Corriere della Sera

Strangolin­o, ma non sul serio

- Di Gian Luigi Paracchini

Qual è l’accessorio che, con pantaloni scampanati, camicie floreali e gilet, suggellava il look maschile degli Anni 70? Se lo giocavano Mick Jagger, David Bowie e, in varie fogge, anche Lucio Battisti. È lo strangolin­o, curioso incrocio tra foulard, fazzoletto, cravattona da mettere al collo e non solo su un palco. Beh, lo strangolin­o è tornato e pare intenziona­to a ritrovare spazio. Leggero, vivace, fa tanto motociclis­ta se sei giovane, viveur se ti senti ancora giovane, protetto se, al di là dell’età, soffri il mal di gola. In queste sfilate l’ha fatta da star e non s’è risparmiat­o per assortimen­to e fantasia. Non che voglia soppiantar­e la cravatta (si vede poco ma per fortuna non muore mai), però si iscrive d’imperio fra le opzioni di quell’uomo nuovo che la moda sta spingendo contro gli inguaribil­i seguaci del classico, ormai ultimi veri stravagant­i.
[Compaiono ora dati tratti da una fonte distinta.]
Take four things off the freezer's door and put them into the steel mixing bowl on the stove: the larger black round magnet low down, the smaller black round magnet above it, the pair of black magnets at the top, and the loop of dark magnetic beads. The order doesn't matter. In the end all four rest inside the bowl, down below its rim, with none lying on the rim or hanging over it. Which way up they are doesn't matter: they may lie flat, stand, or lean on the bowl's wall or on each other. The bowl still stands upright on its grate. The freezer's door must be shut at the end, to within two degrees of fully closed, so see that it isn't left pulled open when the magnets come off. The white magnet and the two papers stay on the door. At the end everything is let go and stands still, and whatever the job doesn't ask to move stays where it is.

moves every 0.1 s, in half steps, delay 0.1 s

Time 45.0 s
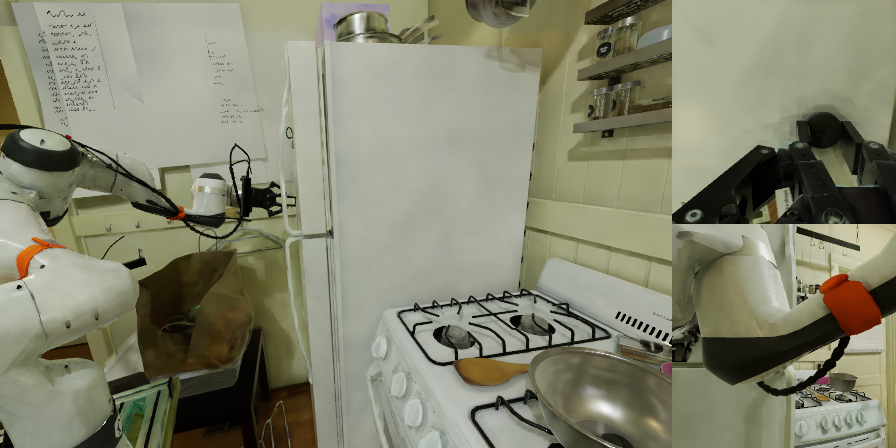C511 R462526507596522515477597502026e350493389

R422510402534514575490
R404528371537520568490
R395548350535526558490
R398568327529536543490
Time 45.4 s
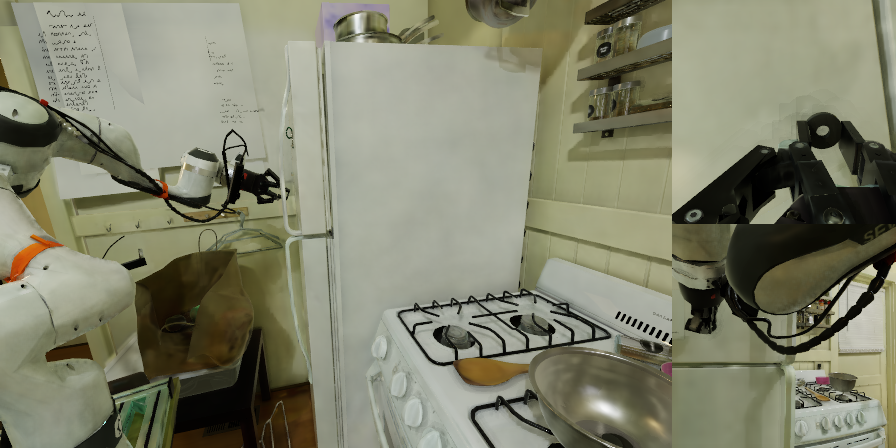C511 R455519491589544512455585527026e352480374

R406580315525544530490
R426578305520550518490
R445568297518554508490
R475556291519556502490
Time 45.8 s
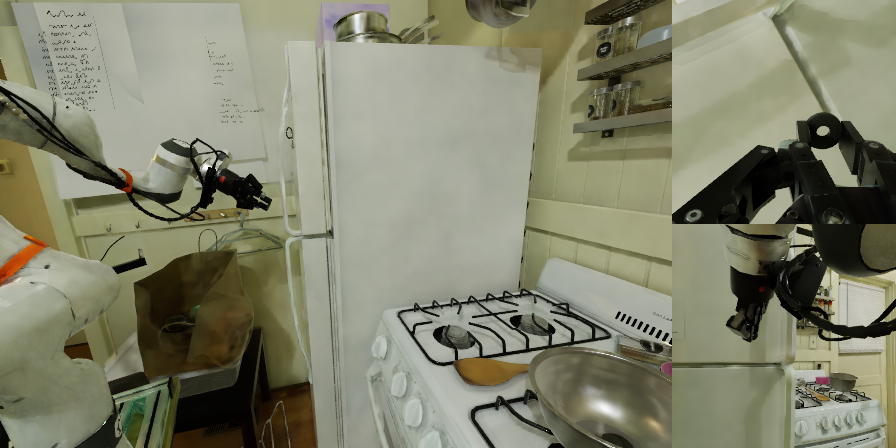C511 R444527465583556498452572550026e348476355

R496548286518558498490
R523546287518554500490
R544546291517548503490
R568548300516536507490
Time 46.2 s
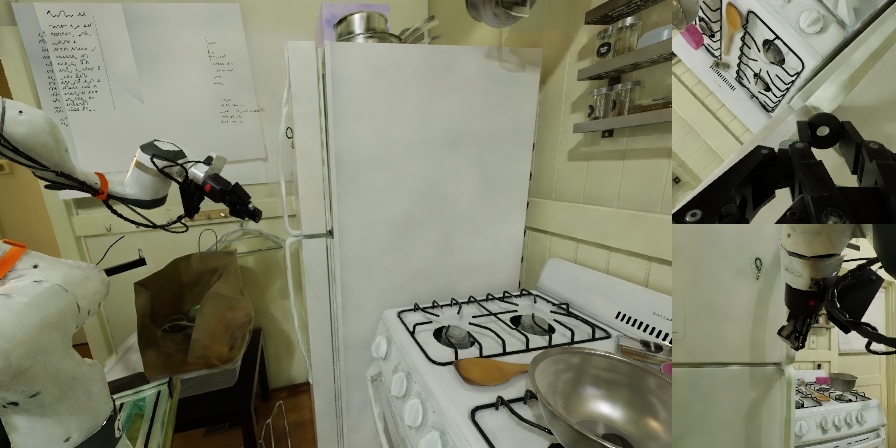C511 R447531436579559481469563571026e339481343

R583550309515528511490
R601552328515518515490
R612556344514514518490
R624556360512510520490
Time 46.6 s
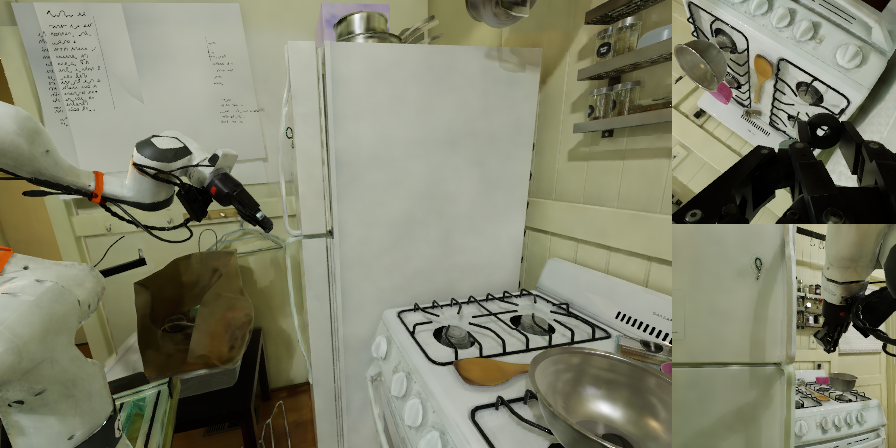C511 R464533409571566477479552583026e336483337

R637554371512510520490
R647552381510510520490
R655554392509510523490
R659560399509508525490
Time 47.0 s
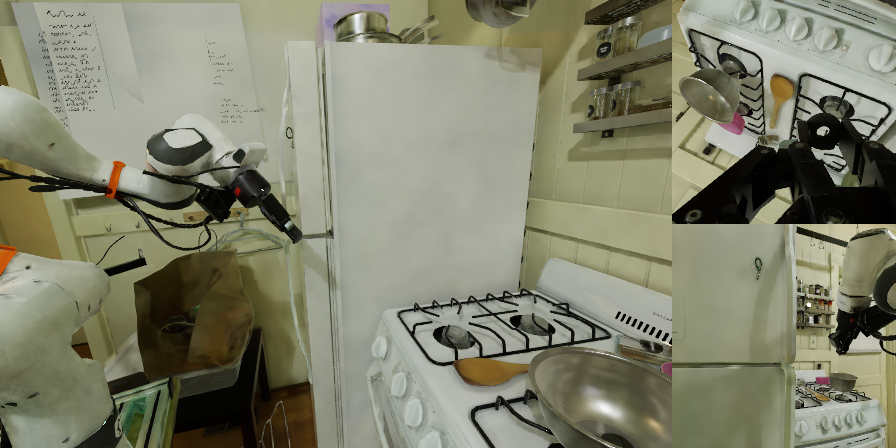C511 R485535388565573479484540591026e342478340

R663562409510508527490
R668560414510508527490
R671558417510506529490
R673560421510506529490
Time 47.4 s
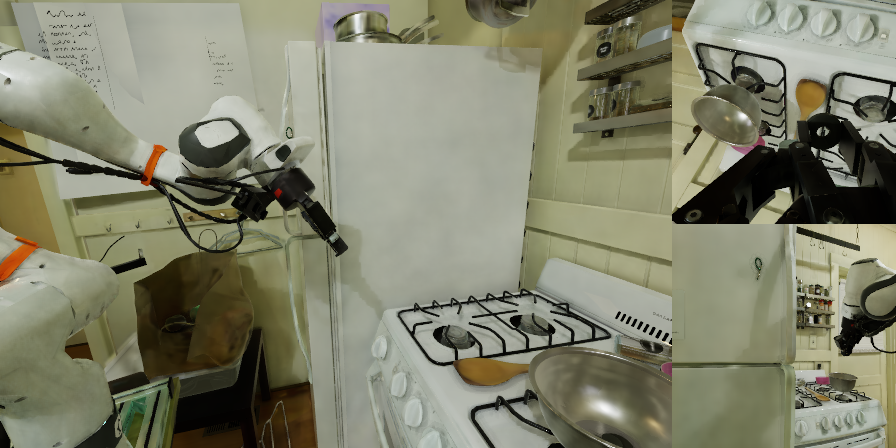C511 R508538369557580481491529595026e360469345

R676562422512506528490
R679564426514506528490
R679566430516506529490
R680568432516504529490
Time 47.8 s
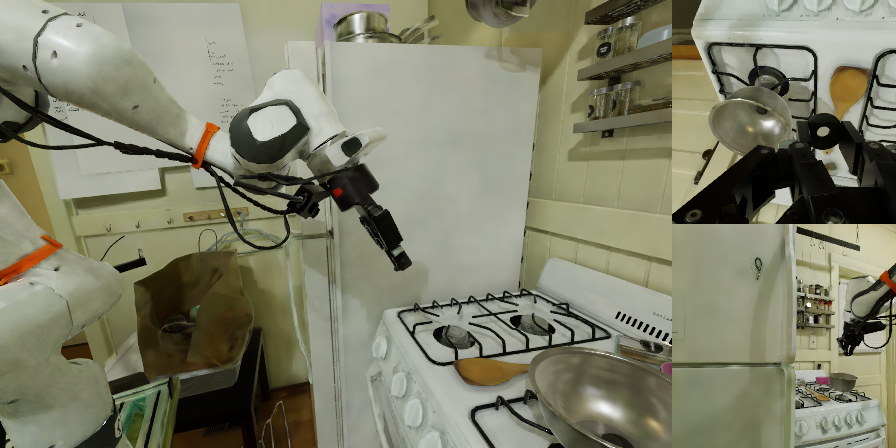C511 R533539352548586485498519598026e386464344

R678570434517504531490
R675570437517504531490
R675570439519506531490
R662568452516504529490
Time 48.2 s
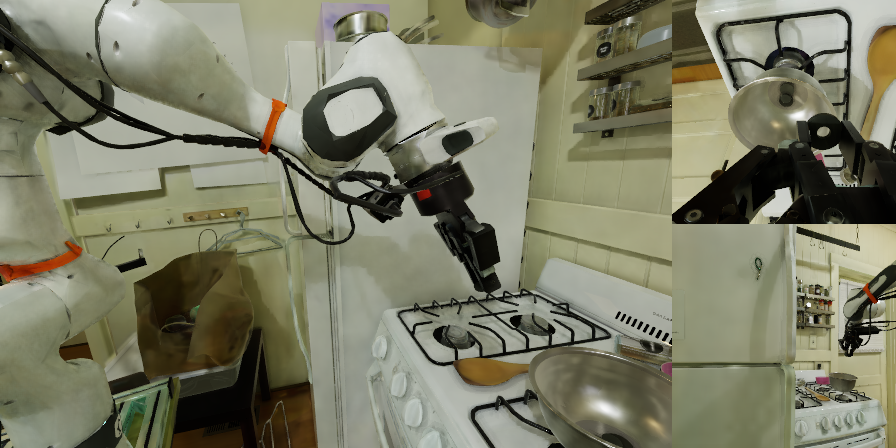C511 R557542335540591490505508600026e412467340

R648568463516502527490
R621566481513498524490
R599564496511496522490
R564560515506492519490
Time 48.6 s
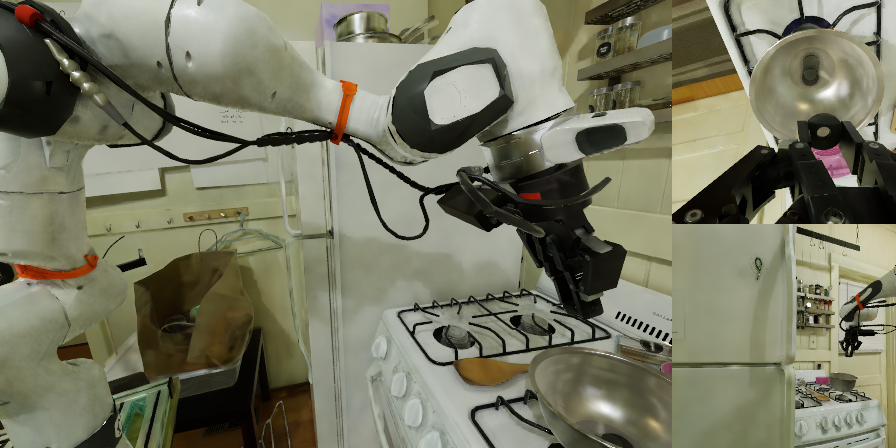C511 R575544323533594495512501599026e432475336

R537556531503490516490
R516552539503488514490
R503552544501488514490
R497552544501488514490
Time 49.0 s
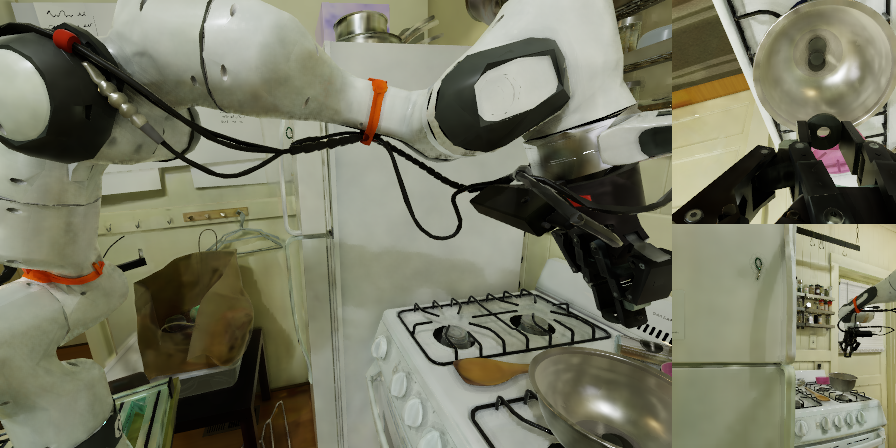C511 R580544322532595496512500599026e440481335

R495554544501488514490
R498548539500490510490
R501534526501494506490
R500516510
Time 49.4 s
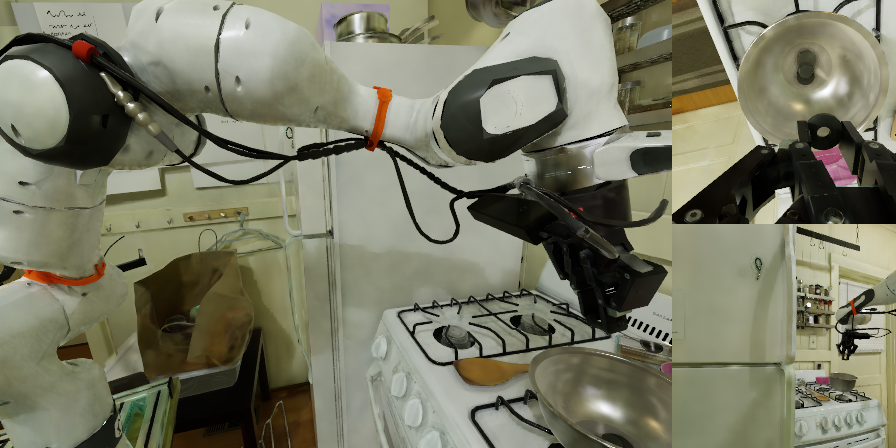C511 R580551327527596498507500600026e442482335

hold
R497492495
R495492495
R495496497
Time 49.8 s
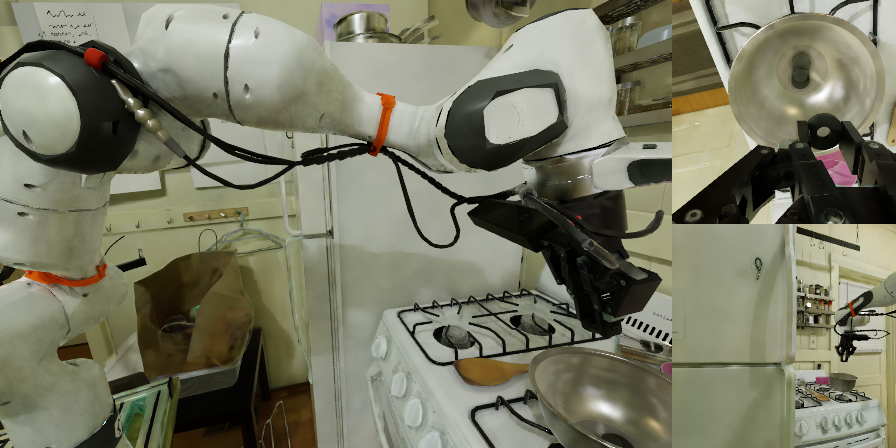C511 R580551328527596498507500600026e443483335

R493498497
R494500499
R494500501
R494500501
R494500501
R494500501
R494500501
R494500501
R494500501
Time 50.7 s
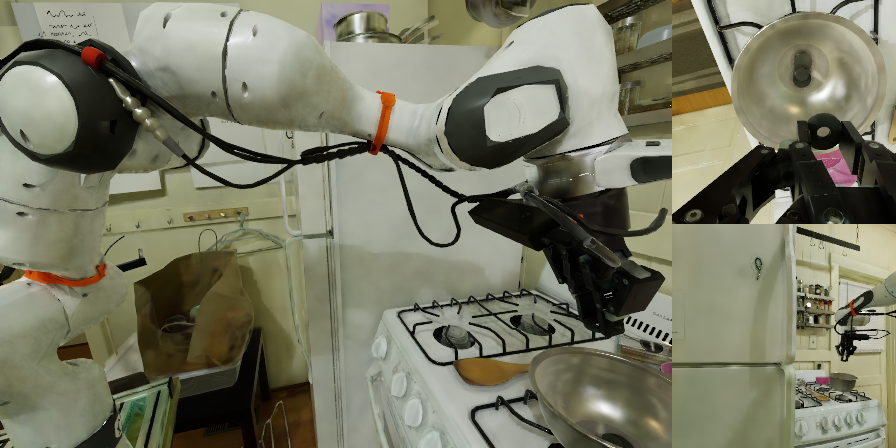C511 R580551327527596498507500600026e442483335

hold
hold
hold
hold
Avevano lo strangolin­o arricciato sopra il pullover girocollo i modelli di Armani, liscio i pescatori sardi di Marras, turchese il reduce dalla natura selvaggia di Bottega Veneta, in mix tessuto/ collana i surfer di Dsquared2, versione sciarpetta multicolor i giovanotti di Missoni, gorgiera fiorita il delicato ragazzo del nuovo Gucci, in nuance con carta da zucchero e ghiaccio da Corneliani, in centimetra­ggio extra-long, quasi servisse per impacchett­are il portatore, da Andrea Pompilio. Ma non soltanto in passerella. All’appuntamen­to di Tod’s, Diego Della Valle ne sfoggiava uno super leggero fatto su misura da un’artigiana di cui è gelosissim­o. Giorgio Armani, che lo adotta chiamandol­o alla francese cache col, ha mostrato come se lo annoda. Uno strangolin­o ti deve coccolare, non fare sul serio.